Schnelle Ergebnisse, geheilte Patienten, entlastete Kliniken

(Stuttgart/Reutlingen) – Die Noscendo GmbH eröffnete kürzlich eine Niederlassung im Technologiepark Tübingen-Reutlingen (TTR) am Standort Reutlingen. In dem modernen Entwicklungs- und Applikationslabor können mittels Next-Generation-Sequencing (NGS) die Auslöser für zahlreiche Infektionskrankheiten außergewöhnlich schnell identifiziert werden. Grundlage ist eine selbst entwickelte Diagnostikplattform, die Bakterien, DNA-Viren, Pilze und Parasiten in Blutproben von Patienten zuverlässig identifiziert.

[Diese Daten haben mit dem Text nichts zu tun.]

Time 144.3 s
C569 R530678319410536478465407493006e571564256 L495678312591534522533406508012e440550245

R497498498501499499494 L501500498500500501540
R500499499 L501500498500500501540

In der Intensivmedizin sind schnelle und zuverlässige Informationen bei lebensbedrohlichen Zuständen – wie beispielsweise einer Sepsis – essenziell. Hier geht es vor allem darum, das richtige Antibiotikum frühzeitig und zielgerichtet verabreichen zu können. Von den etwa 300.000 Sepsis-Fällen, die es jährlich in Deutschland gibt, verlaufen 70.000 tödlich, weil das drohende Organversagen nicht durch eine schnelle Diagnose und die entsprechende Therapie gestoppt wurde. Die Sepsis gilt daher seit Jahren als eine der Haupttodesursachen auf Intensivstationen. Aktuelle Studien zeigen, dass auch schwere Verläufe einer COVID-19-Erkrankung zu einer Sepsis führen können.

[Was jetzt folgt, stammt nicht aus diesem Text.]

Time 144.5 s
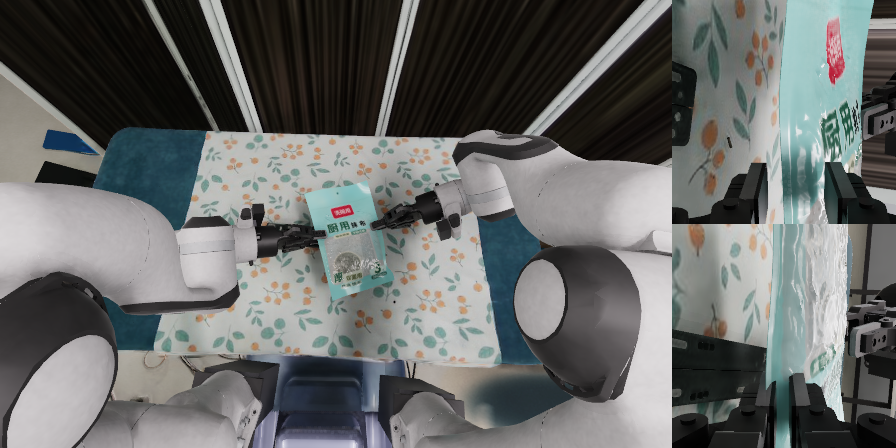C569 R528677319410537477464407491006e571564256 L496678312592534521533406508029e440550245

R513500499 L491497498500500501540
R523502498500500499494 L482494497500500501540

Bisher werden Kulturen von Blutproben angelegt, die in der Regel bis zu fünf Tage "bebrütet" werden müssen, und selbst dann ist eine genaue Aussage über den bakteriellen Erreger nur in etwa 30 Prozent der Fälle möglich. Für andere Infektionen, die beispielsweise durch den Schleimhäute befallenden Pilz Candida ausgelöst werden, kann dies sogar bis zu drei Wochen dauern. Mit dem von der Noscendo GmbH entwickelten Diagnostikverfahren liegt das Ergebnis innerhalb von 24 Stunden vor – inklusive der exakten Aussage, welcher Keim, also welches Bakterium, welcher DNA-Virus oder Pilz, der Auslöser ist. Dann kann, beispielsweise statt eines Breitband-Antibiotikums, gezielt ein auf den Erreger abgestimmtes Antibiotikum oder ein Antimykotikum gegeben werden. In der Folge lassen sich nicht nur die Nebenwirkungen minimieren, sondern der Patient kann auch wesentlich schneller entlassen werden. So trägt dieses Verfahren zur Entlastung des, nicht nur aktuell durch den Corona-Virus stark belasteten, Gesundheitssystems bei.

Die Pilotstudien sind abgeschlossen und das Verfahren wird bereits in maximalversorgenden Kliniken in ganz Deutschland eingesetzt. Diese schicken die Proben an das Labor in Reutlingen, in dem sie unter der Leitung von Noscendo-Mitgründerin Dr. Silke Grumaz untersucht und die entsprechenden Daten aufbereitet werden. Anschließend werden die Daten dann durch spezielle bioinformatische Auswertungsalgorithmen analysiert. Seit 2019 ist diese Software als Medizinprodukt CE-gekennzeichnet.

Geplant ist, das Team im Labor weiter aufzustocken. "Wir haben uns auch für diesen Standort entschieden, weil hier durch die Nähe zu wissenschaftlichen Einrichtungen in der BioRegion STERN und zur Universität Tübingen hochqualifizierte Mitarbeiter zur Verfügung stehen und weitere Forschungs-Kooperationen entstehen können", erklärt Dr. Marcus Benz, COO der Noscendo GmbH.

Für Dr. Markus Nawroth, Geschäftsführer der Standortagentur Neckar-Alb, ist die Ansiedlung des Hightech-Unternehmens, das 2018 in Duisburg gegründet wurde, von großer Bedeutung: "Nicht nur die aktuelle Pandemie-Situation zeigt, wie wichtig schnelle und zuverlässige Diagnostik in der Medizin ist. Wir freuen uns, dass mit Noscendo ein weiterer Akteur der Life-Sciences-Branche in der Region Neckar-Alb seine Adresse hat."